Our city also implemented the B-HEARD pilot program, which deploys social workers and EMTs to respond to nonviolent mental health 911 calls, and we have worked with the Sanitation Department to remove illegal encampments throughout the city, many of them extremely dangerous for those living there.

We want all New Yorkers to have access to a safe place to live, and we are working to expand the supply of supportive and low-barrier housing. We are also piloting innovative models to connect people in shelter with the services they need to succeed — including Medicaid Home- and Community-Based Services, which includes mental health care, socialization, and connection to housing.

We will be enrolling appropriate people living in shelter into specialized, Medicaid-managed long-term care plans. This will offer them enhanced services with the goal of stabilizing their medical conditions, increasing connection to health care services, reducing hospitalizations, and increasing access to community housing.

We are adding more Support and Connection Centers and increasing investment in other community support options. And we have launched our CONNECT program, which offers continuous engagement between clinical and community partners. We are also exploring ways to use Medicaid funding to provide services to people in shelter, including those with severe mental illness. There is a huge role for the federal government to play here.

All of these efforts are based on our core conviction that people with severe mental illness deserve care, community, and treatment in the least restrictive setting possible. Some may see the policy shift announced today as a departure from that goal. But let me be clear: When we hospitalize those in crisis, it will be with a sense of mission to help them heal and prepare them for an appropriate community placement.
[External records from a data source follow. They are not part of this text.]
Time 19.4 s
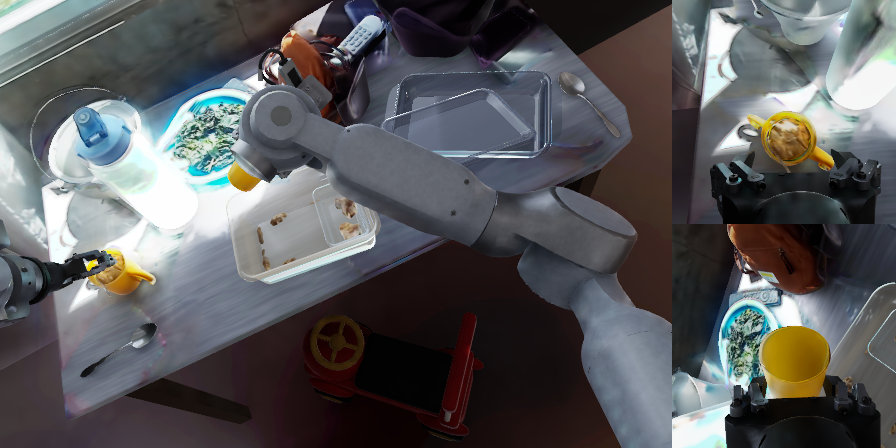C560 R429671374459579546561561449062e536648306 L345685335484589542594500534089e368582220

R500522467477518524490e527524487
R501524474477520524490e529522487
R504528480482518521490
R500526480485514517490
We can’t just stabilize people for a few days and send them back out into the city. We must build a continuum of care that helps patients transition into step-down programs and eventually into supportive housing.

But nobody should think decades of dysfunction can be changed overnight. The longest journey begins with a single step, and we can’t wait another day to take this one. We must lead with a sense of purpose and conviction, not get lost in a wilderness of bureaucracy and fear. We must train, teach, and empower our city workforce to get help to those who need it — and know that our city supports them in this effort. We must build out a system that will bring people into care, alleviate their pain, keep them from harming themselves or others, and get them treatment and support they need in the long term.
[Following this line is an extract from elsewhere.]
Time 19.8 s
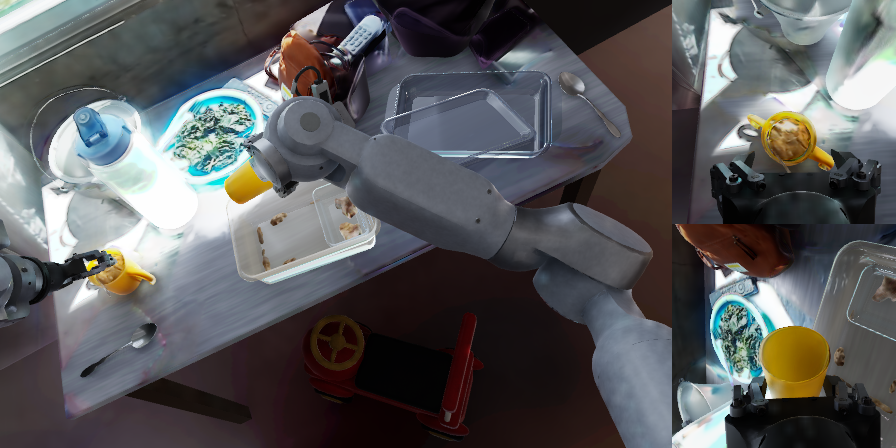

Those suffering from severe mental illness have more than a right to exist or survive. They have a right to health care, housing, and treatment. A right to dignity and respect. A right to safety and security. And above all, a right to hope. Hope for treatment, community, and healing. Hope that their future will be safe and that their illness can be managed. But that hope starts with a spark of engagement on our part, followed by a strong and supportive program of help and housing.

We owe our brothers and sisters that much. And, in helping them, we will also be protecting the rights of every New Yorker to live, work, thrive, and be safe.